As if Democrats and Republicans didn’t have enough differences, they also select their presidential nominees in different ways.
Both parties choose delegates to represent them. And those delegates vote for presidential nominees at their party conventions.
The Democrats prefer to allocate delegates by percentage of votes won in each state’s primary—a method called proportionality. They did this recently in Iowa and Nevada. Republicans lean generally, but far from exclusively, toward winner-take-all outcomes.
Even so, there are many variations in different states, each of which sets its own primary voting rules. In Iowa, for example, Republican delegates were awarded proportionally, rounded to the nearest delegate. Nevada was divvied up proportionally as well.

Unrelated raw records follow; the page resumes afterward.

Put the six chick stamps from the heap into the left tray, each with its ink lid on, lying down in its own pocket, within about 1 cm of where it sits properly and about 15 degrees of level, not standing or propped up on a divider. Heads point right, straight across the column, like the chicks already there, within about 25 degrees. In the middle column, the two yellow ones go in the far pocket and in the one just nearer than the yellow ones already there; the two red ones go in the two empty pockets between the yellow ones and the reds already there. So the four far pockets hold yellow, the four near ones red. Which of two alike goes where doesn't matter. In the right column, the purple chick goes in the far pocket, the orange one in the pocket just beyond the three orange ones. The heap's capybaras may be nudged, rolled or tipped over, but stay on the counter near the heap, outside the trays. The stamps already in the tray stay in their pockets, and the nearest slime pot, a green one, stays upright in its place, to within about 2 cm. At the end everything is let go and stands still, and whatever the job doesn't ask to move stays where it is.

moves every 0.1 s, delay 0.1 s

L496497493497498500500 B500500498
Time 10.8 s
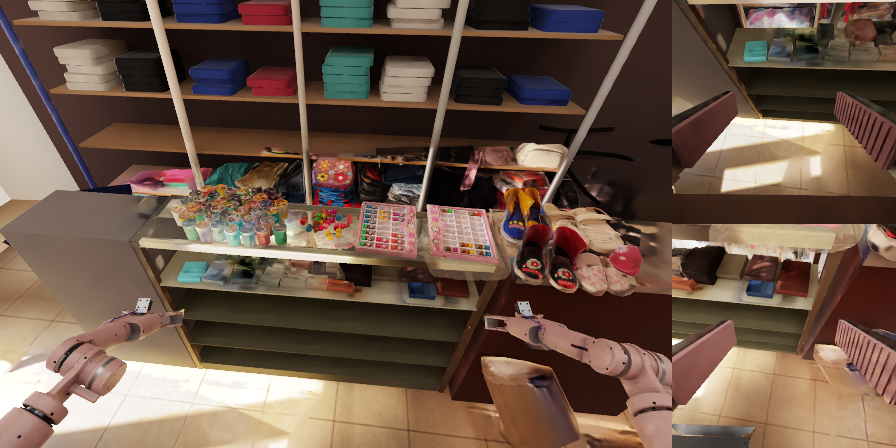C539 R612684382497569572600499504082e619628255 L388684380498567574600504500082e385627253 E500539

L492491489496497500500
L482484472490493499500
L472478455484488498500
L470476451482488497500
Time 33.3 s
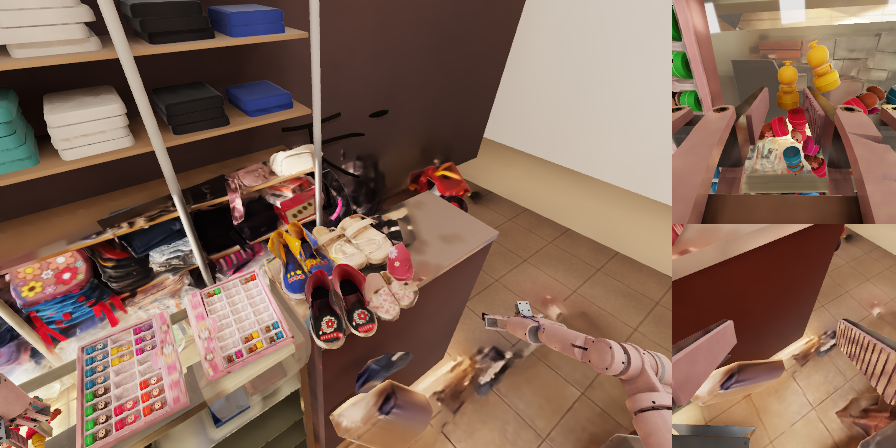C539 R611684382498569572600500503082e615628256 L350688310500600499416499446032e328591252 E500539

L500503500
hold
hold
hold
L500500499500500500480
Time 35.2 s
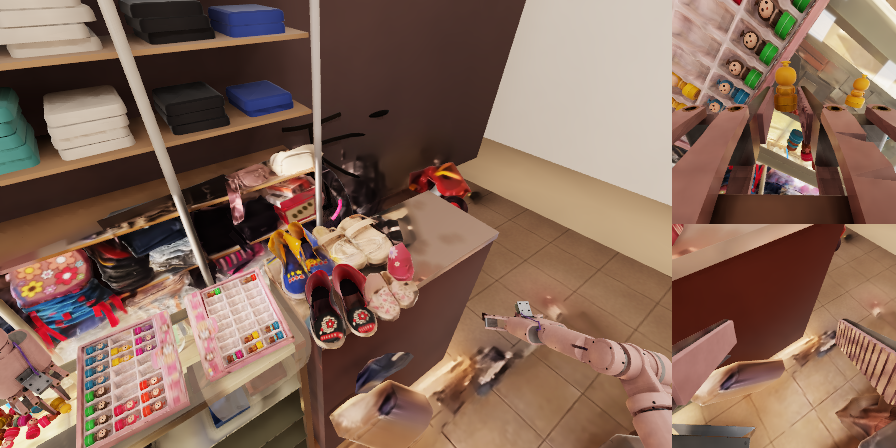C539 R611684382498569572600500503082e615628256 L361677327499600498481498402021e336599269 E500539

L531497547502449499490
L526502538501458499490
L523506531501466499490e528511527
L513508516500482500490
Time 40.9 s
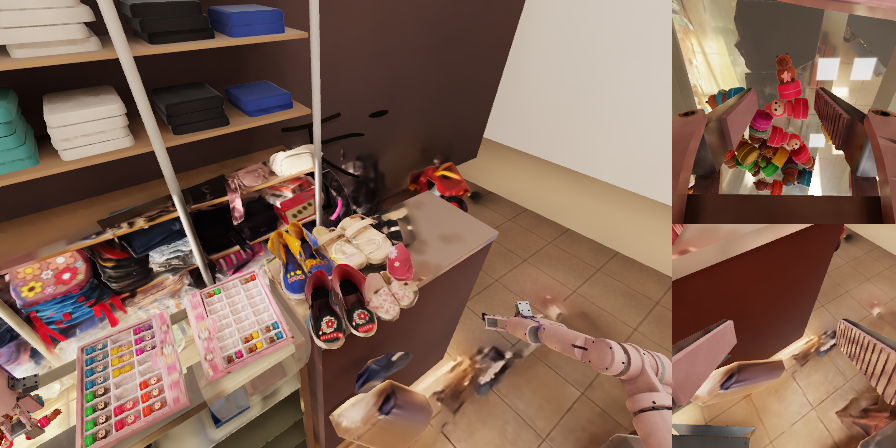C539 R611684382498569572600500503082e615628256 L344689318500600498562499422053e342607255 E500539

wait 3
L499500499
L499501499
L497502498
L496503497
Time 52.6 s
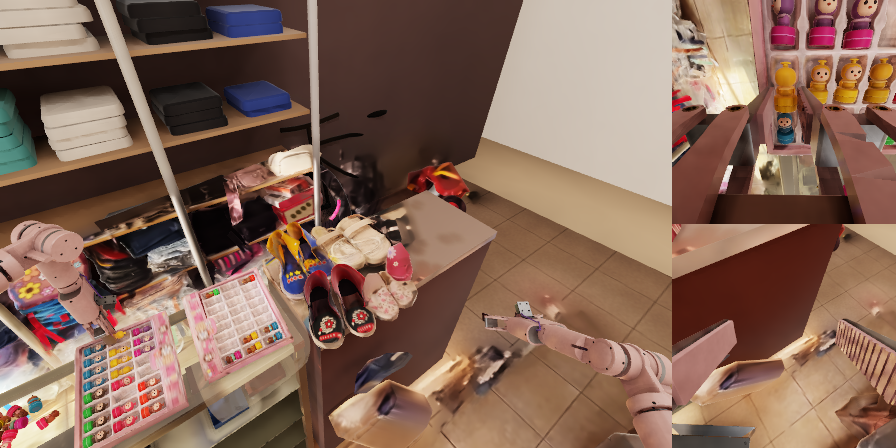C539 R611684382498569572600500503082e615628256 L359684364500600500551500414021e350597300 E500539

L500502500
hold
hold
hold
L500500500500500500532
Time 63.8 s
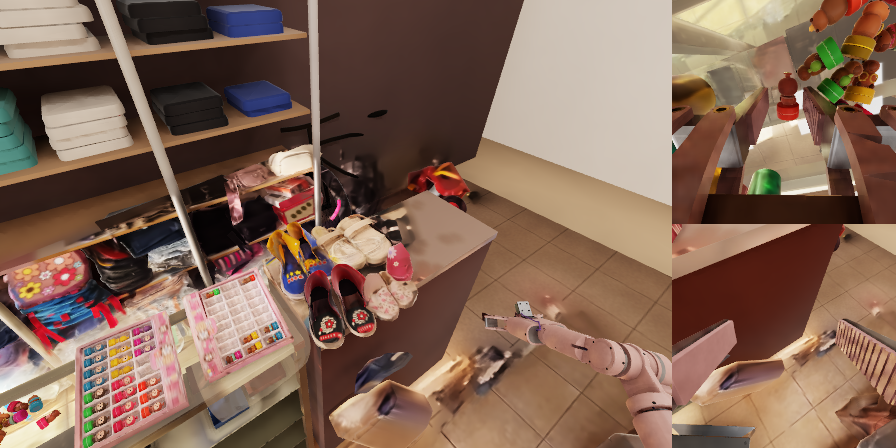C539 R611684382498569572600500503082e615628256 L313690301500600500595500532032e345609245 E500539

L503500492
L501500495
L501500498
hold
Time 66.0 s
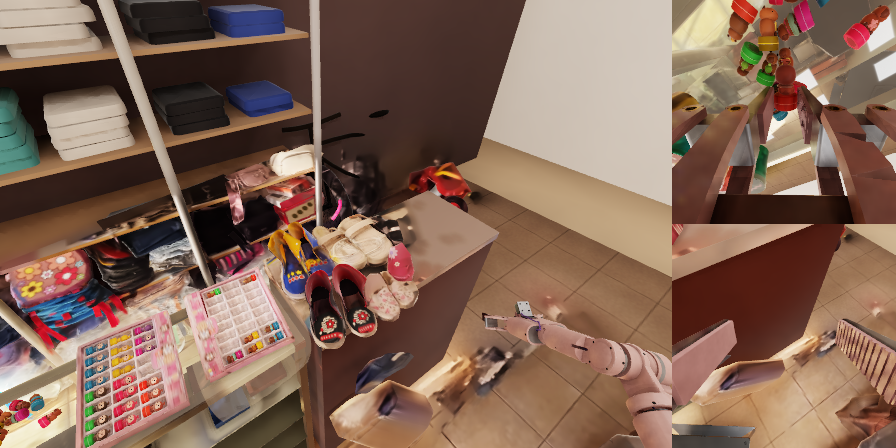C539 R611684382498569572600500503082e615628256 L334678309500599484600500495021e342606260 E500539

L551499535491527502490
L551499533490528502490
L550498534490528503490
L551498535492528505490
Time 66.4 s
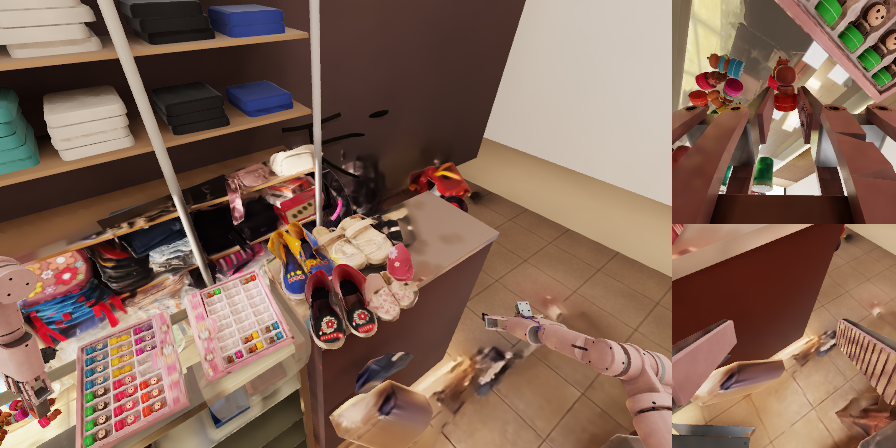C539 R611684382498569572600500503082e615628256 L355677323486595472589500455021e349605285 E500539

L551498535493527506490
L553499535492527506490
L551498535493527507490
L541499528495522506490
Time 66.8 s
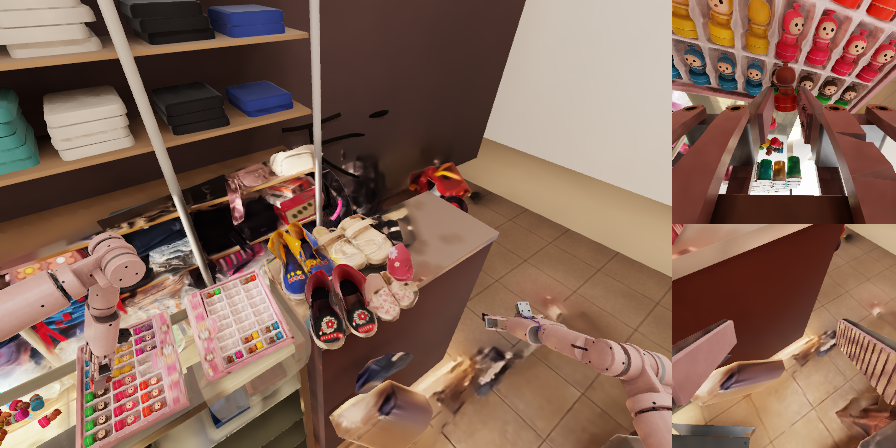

There is a rich and convoluted history to these formulas, most of which stem from states’ efforts to build up their political clout on the national scene. Politicos have always wanted an early say on who will be a presidential contender so they can ultimately shape the final outcome. And presidential candidates like it, at least usually, because they get an early start on amassing delegates and can then build momentum to lay claim to a political coronation.
But when more states began to schedule their contests earlier and earlier to shore up their importance, the parties adopted changes in 2008 that required most states—with exceptions like Iowa, Nevada, New Hampshire and South Carolina—to hold their contests after February. The rest have to follow in March or even later.
Tinkering over the years has made each party’s presidential nomination process anything but simple.
In a Democratic primary, candidates are awarded delegates in proportion to their share of votes in a state primary or caucus, but a candidate must first win at least 15% of the vote in any given state. Once that threshold is crossed, then the candidate racks up the delegates.
The Republicans lack a uniform approach. Some states still stick to the traditional winner-take-all approach, but others have introduced variations. So now, some states give out delegates proportionally—and, just to make things thoroughly confusing—some states mix the proportional and winner-takes-all formulas.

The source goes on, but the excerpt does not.